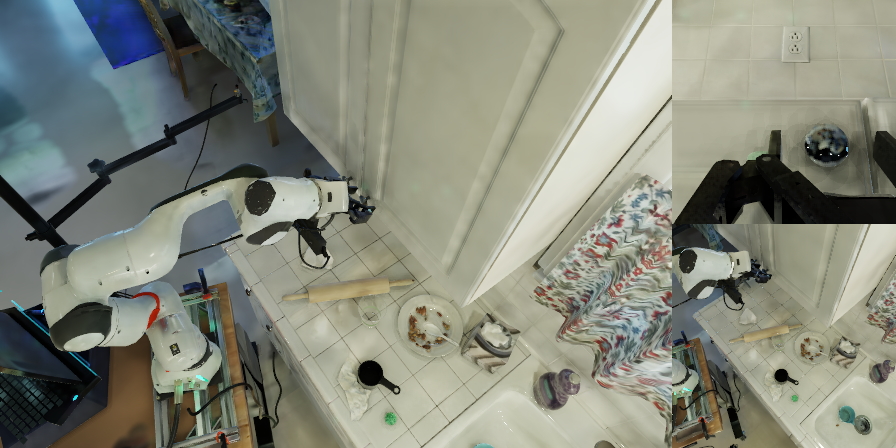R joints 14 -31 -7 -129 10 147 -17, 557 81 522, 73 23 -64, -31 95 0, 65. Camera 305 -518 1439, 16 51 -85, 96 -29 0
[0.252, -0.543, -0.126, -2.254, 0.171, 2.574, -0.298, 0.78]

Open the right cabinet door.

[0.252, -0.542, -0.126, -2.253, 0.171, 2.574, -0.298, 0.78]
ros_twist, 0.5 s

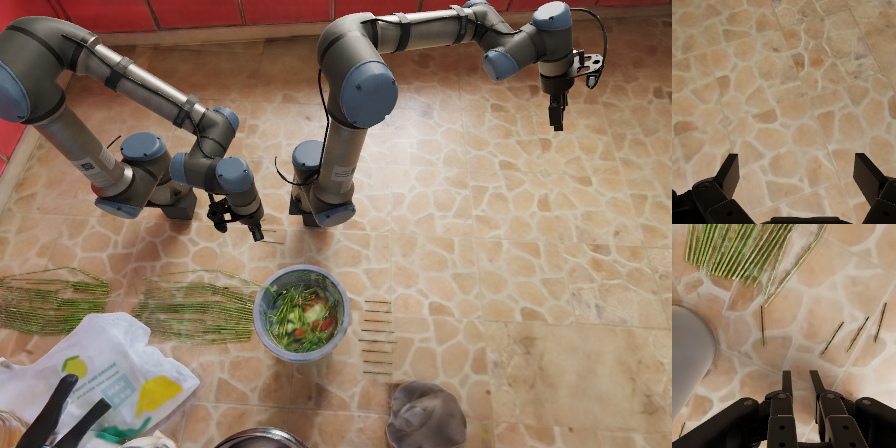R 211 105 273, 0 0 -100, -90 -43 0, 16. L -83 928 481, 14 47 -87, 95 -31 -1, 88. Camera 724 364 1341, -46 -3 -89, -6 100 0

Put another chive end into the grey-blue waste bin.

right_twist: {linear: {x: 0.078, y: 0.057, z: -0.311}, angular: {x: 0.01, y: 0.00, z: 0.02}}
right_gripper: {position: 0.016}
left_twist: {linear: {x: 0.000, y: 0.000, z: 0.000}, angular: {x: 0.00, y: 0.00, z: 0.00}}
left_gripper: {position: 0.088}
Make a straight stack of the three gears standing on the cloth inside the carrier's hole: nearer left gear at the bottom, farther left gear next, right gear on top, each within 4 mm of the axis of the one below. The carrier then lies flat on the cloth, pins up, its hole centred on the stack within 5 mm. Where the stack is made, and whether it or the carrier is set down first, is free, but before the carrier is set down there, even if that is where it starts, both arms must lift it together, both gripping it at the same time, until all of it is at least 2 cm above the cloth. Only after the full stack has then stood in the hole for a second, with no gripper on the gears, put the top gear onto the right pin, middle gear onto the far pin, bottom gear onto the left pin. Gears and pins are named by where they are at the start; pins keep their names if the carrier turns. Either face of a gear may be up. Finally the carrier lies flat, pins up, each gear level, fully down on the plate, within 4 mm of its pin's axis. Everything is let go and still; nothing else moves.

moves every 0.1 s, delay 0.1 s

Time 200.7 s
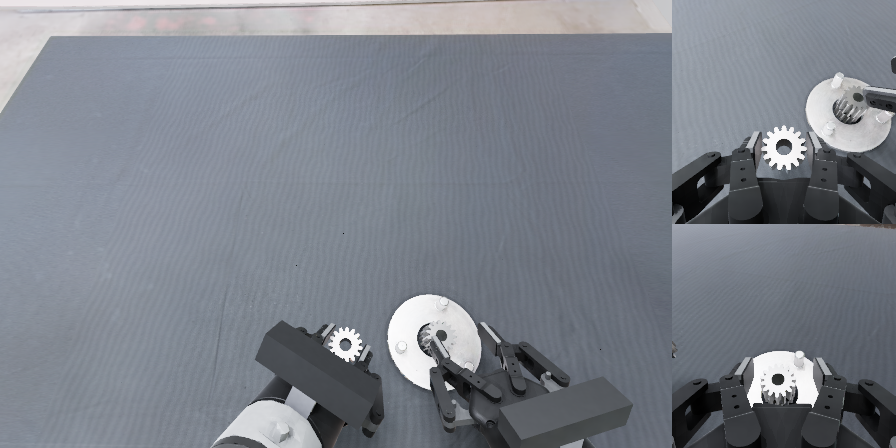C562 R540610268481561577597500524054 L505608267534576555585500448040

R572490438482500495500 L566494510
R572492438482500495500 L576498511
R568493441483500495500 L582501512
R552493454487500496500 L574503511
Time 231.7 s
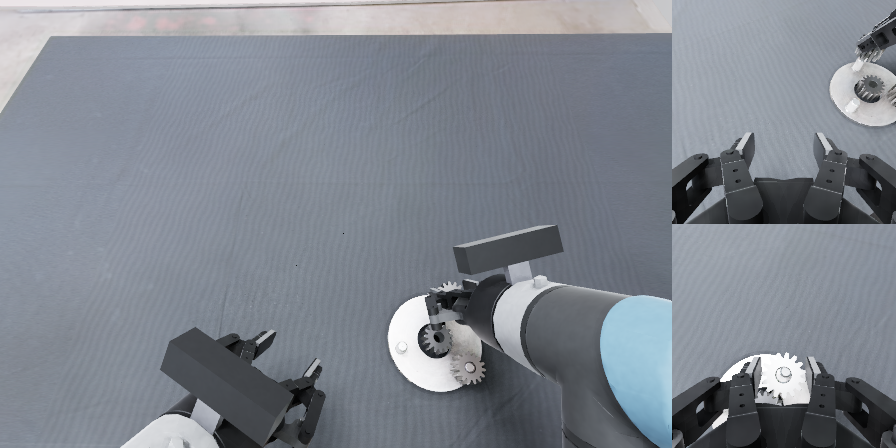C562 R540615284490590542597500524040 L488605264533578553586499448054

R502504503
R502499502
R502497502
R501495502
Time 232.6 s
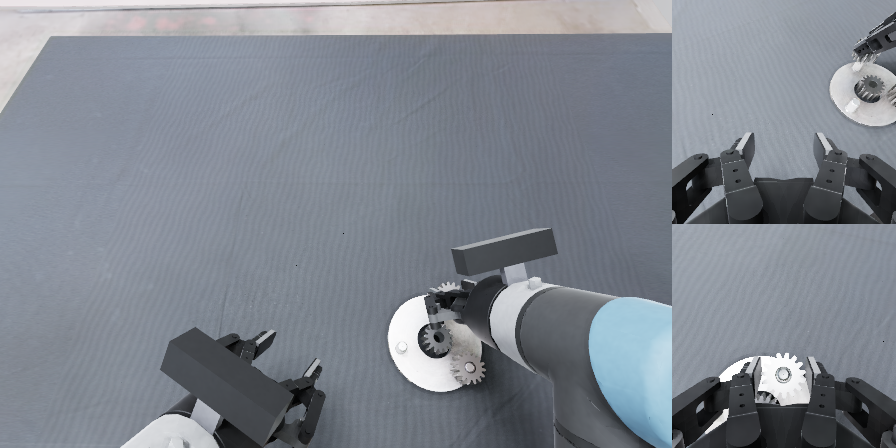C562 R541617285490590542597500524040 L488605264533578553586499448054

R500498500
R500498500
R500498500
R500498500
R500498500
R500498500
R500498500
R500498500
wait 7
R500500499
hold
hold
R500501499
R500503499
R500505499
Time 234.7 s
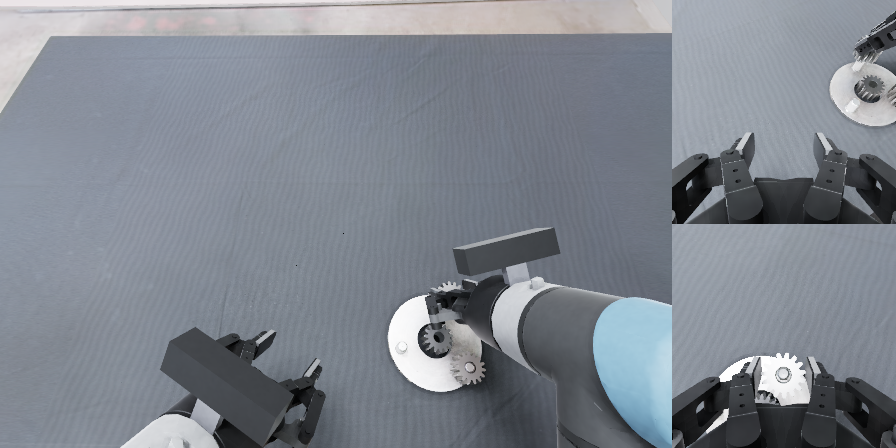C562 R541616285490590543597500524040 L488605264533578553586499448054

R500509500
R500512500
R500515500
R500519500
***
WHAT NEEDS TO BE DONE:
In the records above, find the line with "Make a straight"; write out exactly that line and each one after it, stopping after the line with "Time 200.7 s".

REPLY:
Make a straight stack of the three gears standing on the cloth inside the carrier's hole: nearer left gear at the bottom, farther left gear next, right gear on top, each within 4 mm of the axis of the one below. The carrier then lies flat on the cloth, pins up, its hole centred on the stack within 5 mm. Where the stack is made, and whether it or the carrier is set down first, is free, but before the carrier is set down there, even if that is where it starts, both arms must lift it together, both gripping it at the same time, until all of it is at least 2 cm above the cloth. Only after the full stack has then stood in the hole for a second, with no gripper on the gears, put the top gear onto the right pin, middle gear onto the far pin, bottom gear onto the left pin. Gears and pins are named by where they are at the start; pins keep their names if the carrier turns. Either face of a gear may be up. Finally the carrier lies flat, pins up, each gear level, fully down on the plate, within 4 mm of its pin's axis. Everything is let go and still; nothing else moves.

moves every 0.1 s, delay 0.1 s

Time 200.7 s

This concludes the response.